Tom Tugendhat, chairman of the Commons Foreign Affairs Committee, called for the Government to go further to follow European allies to seize oligarchs’ assets.

“We should be looking immediately to seize those assets linked to those who are profiting from Putin’s war machine, holding it in trust and returning it to the Russian people as soon as possible,” he told PA.

Senior Tory MP Tobias Ellwood echoed the call, warning there would be “increasing public anger that we’re not doing enough to help our fellow Ukrainians in their hour of need”.

The chairman of the Commons Defence Committee told PA: “There’s a race to squeeze Putin given the war crimes he’s now committing in Ukraine and London continues to be seen as ground zero as to where oligarchs’ investments sit. So we need to be impounding these assets in days, not weeks or months.

“Every day we wait offers more time for the oligarchs to move their wealth to other parts of the world. Don’t forget it’s not their wealth, this is the stolen wealth from the Russian people which is utilised to keep Putin in power.”

French authorities have said they seized a yacht linked to Igor Sechin, an ally of Mr Putin who runs oil giant Rosneft, under EU sanctions. It was also reported Germany had seized another megayacht.

It was understood UK officials had been tasked with looking at legal routes for seizing the luxury British properties of oligarchs with ties to Mr Putin without paying them compensation.

“It is time to shut down the racket of illicit money in British property,” a Government source said.

Mr Abramovich, the Russian/Israeli billionaire who has owned Chelsea since 2003, announced he would sell the club, with the “net proceeds” going to a charity he would set up to “benefit all victims of the war in Ukraine”.

His statement, which avoided any criticism of Mr Putin, came after politicians including Sir Keir called for Mr Abramovich to face sanctions.

Roman Abramovich
Roman Abramovich (Mike Egerton/PA)

Ukrainian presidential adviser Mykhailo Podolyak said a second round of talks was unable to broker peace but he did offer hopes of “humanitarian corridors” to allow civilians to flee areas of fighting, a suggestion echoed by Mr Putin.

The port city of Kherson became the first major city to fall since the invasion began a week ago, with Russian military claiming to have seized control and Ukrainian officials saying that forces had taken over local government headquarters.

The Kremlin was pressing its offensive on multiple fronts, but a long column of tanks has apparently been stalled outside the capital Kyiv for days.

Speaking during a visit to Estonia, Defence Secretary Ben Wallace said a “line has clearly been crossed” by Moscow by deploying thermobaric “vacuum bombs” which could indiscriminately kill civilians if used in Ukrainian cities.

It was understood that Mr Wallace was not suggesting that vacuum bombs, which suck in oxygen to create a devastating, high-temperature blast, have been used in Ukraine.

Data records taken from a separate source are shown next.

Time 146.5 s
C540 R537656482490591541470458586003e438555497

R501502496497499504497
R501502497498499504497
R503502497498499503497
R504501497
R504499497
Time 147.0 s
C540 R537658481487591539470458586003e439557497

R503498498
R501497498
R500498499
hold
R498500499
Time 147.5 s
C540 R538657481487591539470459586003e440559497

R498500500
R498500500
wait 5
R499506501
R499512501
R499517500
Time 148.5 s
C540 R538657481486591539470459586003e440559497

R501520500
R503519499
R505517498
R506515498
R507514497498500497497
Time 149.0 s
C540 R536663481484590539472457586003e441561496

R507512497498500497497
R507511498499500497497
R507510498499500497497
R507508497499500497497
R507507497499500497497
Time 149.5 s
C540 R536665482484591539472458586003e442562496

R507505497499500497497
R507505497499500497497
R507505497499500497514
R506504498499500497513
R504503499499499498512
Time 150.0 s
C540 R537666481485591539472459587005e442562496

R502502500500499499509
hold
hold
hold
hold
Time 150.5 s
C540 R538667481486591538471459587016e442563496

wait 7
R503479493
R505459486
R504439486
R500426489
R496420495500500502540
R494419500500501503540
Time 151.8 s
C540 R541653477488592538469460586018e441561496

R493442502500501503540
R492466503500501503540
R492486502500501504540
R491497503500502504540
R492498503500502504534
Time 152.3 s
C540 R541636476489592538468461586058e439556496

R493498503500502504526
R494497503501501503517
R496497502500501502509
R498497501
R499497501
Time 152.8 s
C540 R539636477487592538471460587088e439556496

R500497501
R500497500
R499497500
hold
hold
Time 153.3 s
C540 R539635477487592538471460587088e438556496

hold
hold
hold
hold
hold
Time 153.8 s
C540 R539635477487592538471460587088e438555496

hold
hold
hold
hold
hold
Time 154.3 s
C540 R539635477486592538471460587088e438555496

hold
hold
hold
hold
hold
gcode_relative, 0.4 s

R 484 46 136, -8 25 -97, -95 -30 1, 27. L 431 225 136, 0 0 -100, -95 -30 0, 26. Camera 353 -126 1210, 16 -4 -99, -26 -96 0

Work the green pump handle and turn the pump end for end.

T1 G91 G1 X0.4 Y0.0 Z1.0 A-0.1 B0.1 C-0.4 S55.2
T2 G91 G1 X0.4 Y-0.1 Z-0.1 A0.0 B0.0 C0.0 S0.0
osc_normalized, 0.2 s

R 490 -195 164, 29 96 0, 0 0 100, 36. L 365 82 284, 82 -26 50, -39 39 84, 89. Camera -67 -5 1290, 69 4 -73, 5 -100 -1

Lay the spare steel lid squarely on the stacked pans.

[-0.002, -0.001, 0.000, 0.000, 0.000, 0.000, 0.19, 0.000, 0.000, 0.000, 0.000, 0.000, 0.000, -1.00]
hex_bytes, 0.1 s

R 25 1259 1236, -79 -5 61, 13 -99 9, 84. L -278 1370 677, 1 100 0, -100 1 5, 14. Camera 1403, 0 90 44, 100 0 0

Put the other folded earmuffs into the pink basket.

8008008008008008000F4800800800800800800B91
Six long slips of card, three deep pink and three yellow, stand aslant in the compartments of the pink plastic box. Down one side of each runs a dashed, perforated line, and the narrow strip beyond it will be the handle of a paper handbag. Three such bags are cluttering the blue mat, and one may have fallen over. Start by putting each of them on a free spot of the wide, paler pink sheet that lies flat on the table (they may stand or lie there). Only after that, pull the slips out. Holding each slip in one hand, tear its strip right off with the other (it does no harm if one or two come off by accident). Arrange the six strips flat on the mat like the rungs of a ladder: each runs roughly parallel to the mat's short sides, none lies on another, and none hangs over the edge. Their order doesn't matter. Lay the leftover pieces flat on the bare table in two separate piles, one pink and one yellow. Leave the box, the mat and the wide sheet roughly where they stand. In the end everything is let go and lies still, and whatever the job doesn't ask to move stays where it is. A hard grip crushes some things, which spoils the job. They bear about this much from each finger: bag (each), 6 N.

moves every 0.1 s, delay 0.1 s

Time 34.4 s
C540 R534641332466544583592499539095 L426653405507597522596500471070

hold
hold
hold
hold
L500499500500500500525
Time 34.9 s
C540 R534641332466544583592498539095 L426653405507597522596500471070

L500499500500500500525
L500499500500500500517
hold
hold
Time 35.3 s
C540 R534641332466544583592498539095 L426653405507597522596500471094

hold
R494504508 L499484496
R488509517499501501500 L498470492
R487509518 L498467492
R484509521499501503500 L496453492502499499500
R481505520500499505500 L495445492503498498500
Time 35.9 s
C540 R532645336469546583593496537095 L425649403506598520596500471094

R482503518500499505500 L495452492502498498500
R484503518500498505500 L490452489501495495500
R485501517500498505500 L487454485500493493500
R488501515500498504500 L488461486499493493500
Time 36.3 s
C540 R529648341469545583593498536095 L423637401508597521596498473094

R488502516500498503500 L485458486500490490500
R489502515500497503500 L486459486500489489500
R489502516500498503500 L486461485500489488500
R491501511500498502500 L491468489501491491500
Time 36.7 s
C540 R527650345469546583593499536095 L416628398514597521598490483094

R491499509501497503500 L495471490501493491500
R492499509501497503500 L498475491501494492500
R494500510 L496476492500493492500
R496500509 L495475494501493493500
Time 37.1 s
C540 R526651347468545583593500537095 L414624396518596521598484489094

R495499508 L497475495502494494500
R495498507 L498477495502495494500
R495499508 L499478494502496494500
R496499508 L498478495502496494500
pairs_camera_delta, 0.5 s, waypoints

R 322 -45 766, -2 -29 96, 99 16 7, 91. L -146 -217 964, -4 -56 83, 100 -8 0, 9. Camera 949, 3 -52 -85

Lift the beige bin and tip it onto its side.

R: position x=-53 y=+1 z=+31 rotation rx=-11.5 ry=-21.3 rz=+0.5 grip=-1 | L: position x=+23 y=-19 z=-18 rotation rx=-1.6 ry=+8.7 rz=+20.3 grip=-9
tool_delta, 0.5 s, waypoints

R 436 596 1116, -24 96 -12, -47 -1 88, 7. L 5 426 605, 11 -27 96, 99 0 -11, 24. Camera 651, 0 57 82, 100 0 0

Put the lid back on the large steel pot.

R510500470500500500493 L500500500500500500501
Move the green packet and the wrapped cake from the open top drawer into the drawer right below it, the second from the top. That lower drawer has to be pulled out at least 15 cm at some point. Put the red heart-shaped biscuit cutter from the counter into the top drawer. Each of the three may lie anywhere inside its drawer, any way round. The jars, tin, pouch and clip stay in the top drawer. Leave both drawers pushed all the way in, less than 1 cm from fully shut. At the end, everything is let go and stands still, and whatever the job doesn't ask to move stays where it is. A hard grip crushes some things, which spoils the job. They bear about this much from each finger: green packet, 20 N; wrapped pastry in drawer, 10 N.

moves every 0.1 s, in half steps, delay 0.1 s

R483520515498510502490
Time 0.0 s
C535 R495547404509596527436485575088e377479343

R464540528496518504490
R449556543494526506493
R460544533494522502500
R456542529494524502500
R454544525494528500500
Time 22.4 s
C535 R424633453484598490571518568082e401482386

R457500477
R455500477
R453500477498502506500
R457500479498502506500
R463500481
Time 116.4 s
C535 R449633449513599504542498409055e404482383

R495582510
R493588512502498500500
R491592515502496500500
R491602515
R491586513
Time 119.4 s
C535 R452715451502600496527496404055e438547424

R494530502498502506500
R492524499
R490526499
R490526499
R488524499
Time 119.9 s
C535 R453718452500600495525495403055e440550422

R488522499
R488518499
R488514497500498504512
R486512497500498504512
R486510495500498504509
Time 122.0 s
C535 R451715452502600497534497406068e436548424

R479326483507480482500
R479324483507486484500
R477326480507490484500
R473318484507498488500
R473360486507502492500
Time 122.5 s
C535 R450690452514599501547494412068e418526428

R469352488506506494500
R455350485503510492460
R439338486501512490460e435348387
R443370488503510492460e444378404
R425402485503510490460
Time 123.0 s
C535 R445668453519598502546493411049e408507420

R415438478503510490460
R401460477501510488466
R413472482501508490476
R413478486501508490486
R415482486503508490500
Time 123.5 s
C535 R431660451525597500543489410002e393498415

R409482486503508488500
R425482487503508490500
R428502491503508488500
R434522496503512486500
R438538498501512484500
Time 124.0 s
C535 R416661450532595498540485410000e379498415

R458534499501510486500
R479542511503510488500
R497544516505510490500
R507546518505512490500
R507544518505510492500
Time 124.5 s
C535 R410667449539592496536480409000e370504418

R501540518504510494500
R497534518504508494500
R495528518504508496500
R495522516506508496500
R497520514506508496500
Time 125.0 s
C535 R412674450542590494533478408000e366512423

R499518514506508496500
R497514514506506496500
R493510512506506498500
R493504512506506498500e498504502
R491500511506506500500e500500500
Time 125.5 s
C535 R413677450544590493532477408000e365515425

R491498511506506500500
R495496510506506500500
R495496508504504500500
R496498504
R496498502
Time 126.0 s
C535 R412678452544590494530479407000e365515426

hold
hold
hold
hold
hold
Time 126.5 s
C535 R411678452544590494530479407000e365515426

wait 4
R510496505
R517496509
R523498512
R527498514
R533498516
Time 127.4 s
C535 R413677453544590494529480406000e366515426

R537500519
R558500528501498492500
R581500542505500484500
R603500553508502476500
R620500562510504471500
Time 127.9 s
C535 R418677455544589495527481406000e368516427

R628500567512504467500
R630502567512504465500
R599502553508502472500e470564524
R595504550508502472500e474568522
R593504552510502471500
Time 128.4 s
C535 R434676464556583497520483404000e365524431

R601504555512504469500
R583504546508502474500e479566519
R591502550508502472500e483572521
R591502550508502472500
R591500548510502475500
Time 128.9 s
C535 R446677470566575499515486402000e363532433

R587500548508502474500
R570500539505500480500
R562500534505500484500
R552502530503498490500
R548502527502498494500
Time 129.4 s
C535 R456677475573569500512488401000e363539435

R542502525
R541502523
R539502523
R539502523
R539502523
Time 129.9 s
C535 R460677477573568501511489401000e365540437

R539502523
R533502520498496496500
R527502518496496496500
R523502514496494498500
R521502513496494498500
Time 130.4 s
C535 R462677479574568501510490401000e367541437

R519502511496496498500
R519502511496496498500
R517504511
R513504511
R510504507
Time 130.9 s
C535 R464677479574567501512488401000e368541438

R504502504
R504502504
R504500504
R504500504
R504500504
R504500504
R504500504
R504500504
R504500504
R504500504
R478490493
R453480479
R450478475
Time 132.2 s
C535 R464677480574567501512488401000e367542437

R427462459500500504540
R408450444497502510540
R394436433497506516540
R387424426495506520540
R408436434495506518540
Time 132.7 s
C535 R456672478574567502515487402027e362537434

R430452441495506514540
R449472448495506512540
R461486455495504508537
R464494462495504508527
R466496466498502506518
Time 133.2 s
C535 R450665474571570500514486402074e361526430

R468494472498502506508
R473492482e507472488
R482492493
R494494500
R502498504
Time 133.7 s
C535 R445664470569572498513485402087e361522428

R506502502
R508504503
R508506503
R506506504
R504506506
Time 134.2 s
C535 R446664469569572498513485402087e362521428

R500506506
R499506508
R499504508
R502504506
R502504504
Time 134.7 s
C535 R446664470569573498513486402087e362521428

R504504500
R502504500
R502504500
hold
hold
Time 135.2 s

His comments came after the International Criminal Court (ICC) opened a war crimes investigation on Wednesday night after Britain and 37 allies referred Moscow over what the Prime Minister described as “abhorrent” attacks.

Ukraine has said that more than 2,000 civilians have died during the assault, as a humanitarian crisis unfurled in Europe, while the United Nations has said that more than one million people have now fled to seek sanctuary from the Russian invasion.